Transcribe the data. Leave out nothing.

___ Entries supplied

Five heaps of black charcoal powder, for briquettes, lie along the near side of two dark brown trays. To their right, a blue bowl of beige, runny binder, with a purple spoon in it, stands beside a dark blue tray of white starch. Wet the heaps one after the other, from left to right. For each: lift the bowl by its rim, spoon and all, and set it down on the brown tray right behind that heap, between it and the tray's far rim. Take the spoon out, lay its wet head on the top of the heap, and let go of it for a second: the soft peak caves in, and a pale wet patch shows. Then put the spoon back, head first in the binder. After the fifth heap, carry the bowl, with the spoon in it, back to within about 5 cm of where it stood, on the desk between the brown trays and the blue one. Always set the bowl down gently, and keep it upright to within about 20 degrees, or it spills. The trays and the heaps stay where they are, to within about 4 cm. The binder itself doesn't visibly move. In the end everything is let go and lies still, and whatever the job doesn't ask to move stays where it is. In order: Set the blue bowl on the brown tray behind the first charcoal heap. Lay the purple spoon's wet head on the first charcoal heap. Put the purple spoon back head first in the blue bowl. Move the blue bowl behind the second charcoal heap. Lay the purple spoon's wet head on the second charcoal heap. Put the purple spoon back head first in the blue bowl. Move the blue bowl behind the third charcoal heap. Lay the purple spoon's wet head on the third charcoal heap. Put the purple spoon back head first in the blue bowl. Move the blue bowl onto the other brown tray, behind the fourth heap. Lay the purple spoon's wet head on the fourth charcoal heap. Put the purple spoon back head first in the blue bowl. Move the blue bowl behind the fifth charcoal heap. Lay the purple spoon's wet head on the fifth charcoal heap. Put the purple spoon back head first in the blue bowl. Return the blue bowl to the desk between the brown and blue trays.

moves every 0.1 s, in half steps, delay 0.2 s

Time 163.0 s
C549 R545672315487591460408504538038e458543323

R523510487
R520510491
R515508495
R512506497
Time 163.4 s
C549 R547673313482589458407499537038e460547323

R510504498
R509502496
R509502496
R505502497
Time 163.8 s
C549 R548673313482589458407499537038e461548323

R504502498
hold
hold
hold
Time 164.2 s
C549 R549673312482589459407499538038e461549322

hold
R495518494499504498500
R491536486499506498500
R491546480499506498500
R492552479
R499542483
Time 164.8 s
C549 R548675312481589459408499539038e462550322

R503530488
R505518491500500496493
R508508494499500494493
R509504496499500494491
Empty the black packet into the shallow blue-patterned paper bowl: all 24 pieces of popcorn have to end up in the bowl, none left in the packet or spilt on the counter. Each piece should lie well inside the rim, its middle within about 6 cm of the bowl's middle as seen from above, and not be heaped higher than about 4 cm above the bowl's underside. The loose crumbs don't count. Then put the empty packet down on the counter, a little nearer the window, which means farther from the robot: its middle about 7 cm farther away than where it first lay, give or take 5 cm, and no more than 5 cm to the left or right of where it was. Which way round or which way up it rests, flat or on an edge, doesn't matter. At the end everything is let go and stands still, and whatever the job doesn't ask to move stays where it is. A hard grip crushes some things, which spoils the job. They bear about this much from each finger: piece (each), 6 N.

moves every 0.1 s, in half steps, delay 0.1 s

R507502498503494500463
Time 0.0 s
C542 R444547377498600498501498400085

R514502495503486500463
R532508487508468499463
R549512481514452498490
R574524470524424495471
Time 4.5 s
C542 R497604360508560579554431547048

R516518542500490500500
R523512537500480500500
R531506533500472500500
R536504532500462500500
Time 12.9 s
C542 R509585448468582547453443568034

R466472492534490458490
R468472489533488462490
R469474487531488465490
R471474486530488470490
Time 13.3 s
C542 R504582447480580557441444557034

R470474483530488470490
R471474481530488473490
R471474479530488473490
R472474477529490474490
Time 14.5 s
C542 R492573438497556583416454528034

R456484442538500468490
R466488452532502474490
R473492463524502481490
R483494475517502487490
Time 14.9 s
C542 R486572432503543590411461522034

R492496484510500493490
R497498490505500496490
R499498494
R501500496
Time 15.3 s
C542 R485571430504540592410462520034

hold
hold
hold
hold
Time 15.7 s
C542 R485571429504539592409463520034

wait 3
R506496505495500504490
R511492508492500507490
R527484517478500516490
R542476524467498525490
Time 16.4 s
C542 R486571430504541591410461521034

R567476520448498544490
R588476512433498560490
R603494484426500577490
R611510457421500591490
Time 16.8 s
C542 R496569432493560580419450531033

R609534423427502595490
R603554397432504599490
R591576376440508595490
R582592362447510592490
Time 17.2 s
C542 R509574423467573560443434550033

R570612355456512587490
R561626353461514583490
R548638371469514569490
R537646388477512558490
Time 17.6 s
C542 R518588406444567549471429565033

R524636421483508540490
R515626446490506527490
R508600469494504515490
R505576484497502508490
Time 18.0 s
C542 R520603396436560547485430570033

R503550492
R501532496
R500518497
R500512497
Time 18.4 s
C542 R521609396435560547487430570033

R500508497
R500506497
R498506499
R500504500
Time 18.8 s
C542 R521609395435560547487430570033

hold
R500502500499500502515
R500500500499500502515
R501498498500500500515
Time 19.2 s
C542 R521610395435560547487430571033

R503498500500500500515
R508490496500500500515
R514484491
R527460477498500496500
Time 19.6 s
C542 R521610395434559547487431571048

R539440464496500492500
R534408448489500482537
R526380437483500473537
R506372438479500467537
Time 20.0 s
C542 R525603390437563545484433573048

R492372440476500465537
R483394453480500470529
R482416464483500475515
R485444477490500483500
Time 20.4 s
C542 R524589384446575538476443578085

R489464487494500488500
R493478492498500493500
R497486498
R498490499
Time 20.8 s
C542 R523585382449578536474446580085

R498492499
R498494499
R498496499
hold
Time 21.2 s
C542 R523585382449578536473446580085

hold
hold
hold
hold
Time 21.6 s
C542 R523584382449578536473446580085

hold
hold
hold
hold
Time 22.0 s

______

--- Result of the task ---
Five heaps of black charcoal powder, for briquettes, lie along the near side of two dark brown trays. To their right, a blue bowl of beige, runny binder, with a purple spoon in it, stands beside a dark blue tray of white starch. Wet the heaps one after the other, from left to right. For each: lift the bowl by its rim, spoon and all, and set it down on the brown tray right behind that heap, between it and the tray's far rim. Take the spoon out, lay its wet head on the top of the heap, and let go of it for a second: the soft peak caves in, and a pale wet patch shows. Then put the spoon back, head first in the binder. After the fifth heap, carry the bowl, with the spoon in it, back to within about 5 cm of where it stood, on the desk between the brown trays and the blue one. Always set the bowl down gently, and keep it upright to within about 20 degrees, or it spills. The trays and the heaps stay where they are, to within about 4 cm. The binder itself doesn't visibly move. In the end everything is let go and lies still, and whatever the job doesn't ask to move stays where it is. In order: Set the blue bowl on the brown tray behind the first charcoal heap. Lay the purple spoon's wet head on the first charcoal heap. Put the purple spoon back head first in the blue bowl. Move the blue bowl behind the second charcoal heap. Lay the purple spoon's wet head on the second charcoal heap. Put the purple spoon back head first in the blue bowl. Move the blue bowl behind the third charcoal heap. Lay the purple spoon's wet head on the third charcoal heap. Put the purple spoon back head first in the blue bowl. Move the blue bowl onto the other brown tray, behind the fourth heap. Lay the purple spoon's wet head on the fourth charcoal heap. Put the purple spoon back head first in the blue bowl. Move the blue bowl behind the fifth charcoal heap. Lay the purple spoon's wet head on the fifth charcoal heap. Put the purple spoon back head first in the blue bowl. Return the blue bowl to the desk between the brown and blue trays.

moves every 0.1 s, in half steps, delay 0.2 s

Time 163.0 s
C549 R545672315487591460408504538038e458543323

R523510487
R520510491
R515508495
R512506497
Time 163.4 s
C549 R547673313482589458407499537038e460547323

R510504498
R509502496
R509502496
R505502497
Time 163.8 s
C549 R548673313482589458407499537038e461548323

R504502498
hold
hold
hold
Time 164.2 s
C549 R549673312482589459407499538038e461549322

hold
R495518494499504498500
R491536486499506498500
R491546480499506498500
R492552479
R499542483
Time 164.8 s
C549 R548675312481589459408499539038e462550322

R503530488
R505518491500500496493
R508508494499500494493
R509504496499500494491
Empty the black packet into the shallow blue-patterned paper bowl: all 24 pieces of popcorn have to end up in the bowl, none left in the packet or spilt on the counter. Each piece should lie well inside the rim, its middle within about 6 cm of the bowl's middle as seen from above, and not be heaped higher than about 4 cm above the bowl's underside. The loose crumbs don't count. Then put the empty packet down on the counter, a little nearer the window, which means farther from the robot: its middle about 7 cm farther away than where it first lay, give or take 5 cm, and no more than 5 cm to the left or right of where it was. Which way round or which way up it rests, flat or on an edge, doesn't matter. At the end everything is let go and stands still, and whatever the job doesn't ask to move stays where it is. A hard grip crushes some things, which spoils the job. They bear about this much from each finger: piece (each), 6 N.

moves every 0.1 s, in half steps, delay 0.1 s

R507502498503494500463
Time 0.0 s
C542 R444547377498600498501498400085

R514502495503486500463
R532508487508468499463
R549512481514452498490
R574524470524424495471
Time 4.5 s
C542 R497604360508560579554431547048

R516518542500490500500
R523512537500480500500
R531506533500472500500
R536504532500462500500
Time 12.9 s
C542 R509585448468582547453443568034

R466472492534490458490
R468472489533488462490
R469474487531488465490
R471474486530488470490
Time 13.3 s
C542 R504582447480580557441444557034

R470474483530488470490
R471474481530488473490
R471474479530488473490
R472474477529490474490
Time 14.5 s
C542 R492573438497556583416454528034

R456484442538500468490
R466488452532502474490
R473492463524502481490
R483494475517502487490
Time 14.9 s
C542 R486572432503543590411461522034

R492496484510500493490
R497498490505500496490
R499498494
R501500496
Time 15.3 s
C542 R485571430504540592410462520034

hold
hold
hold
hold
Time 15.7 s
C542 R485571429504539592409463520034

wait 3
R506496505495500504490
R511492508492500507490
R527484517478500516490
R542476524467498525490
Time 16.4 s
C542 R486571430504541591410461521034

R567476520448498544490
R588476512433498560490
R603494484426500577490
R611510457421500591490
Time 16.8 s
C542 R496569432493560580419450531033

R609534423427502595490
R603554397432504599490
R591576376440508595490
R582592362447510592490
Time 17.2 s
C542 R509574423467573560443434550033

R570612355456512587490
R561626353461514583490
R548638371469514569490
R537646388477512558490
Time 17.6 s
C542 R518588406444567549471429565033

R524636421483508540490
R515626446490506527490
R508600469494504515490
R505576484497502508490
Time 18.0 s
C542 R520603396436560547485430570033

R503550492
R501532496
R500518497
R500512497
Time 18.4 s
C542 R521609396435560547487430570033

R500508497
R500506497
R498506499
R500504500
Time 18.8 s
C542 R521609395435560547487430570033

hold
R500502500499500502515
R500500500499500502515
R501498498500500500515
Time 19.2 s
C542 R521610395435560547487430571033

R503498500500500500515
R508490496500500500515
R514484491
R527460477498500496500
Time 19.6 s
C542 R521610395434559547487431571048

R539440464496500492500
R534408448489500482537
R526380437483500473537
R506372438479500467537
Time 20.0 s
C542 R525603390437563545484433573048

R492372440476500465537
R483394453480500470529
R482416464483500475515
R485444477490500483500
Time 20.4 s
C542 R524589384446575538476443578085

R489464487494500488500
R493478492498500493500
R497486498
R498490499
Time 20.8 s
C542 R523585382449578536474446580085

R498492499
R498494499
R498496499
hold
Time 21.2 s
C542 R523585382449578536473446580085

hold
hold
hold
hold
Time 21.6 s
C542 R523584382449578536473446580085

hold
hold
hold
hold
Time 22.0 s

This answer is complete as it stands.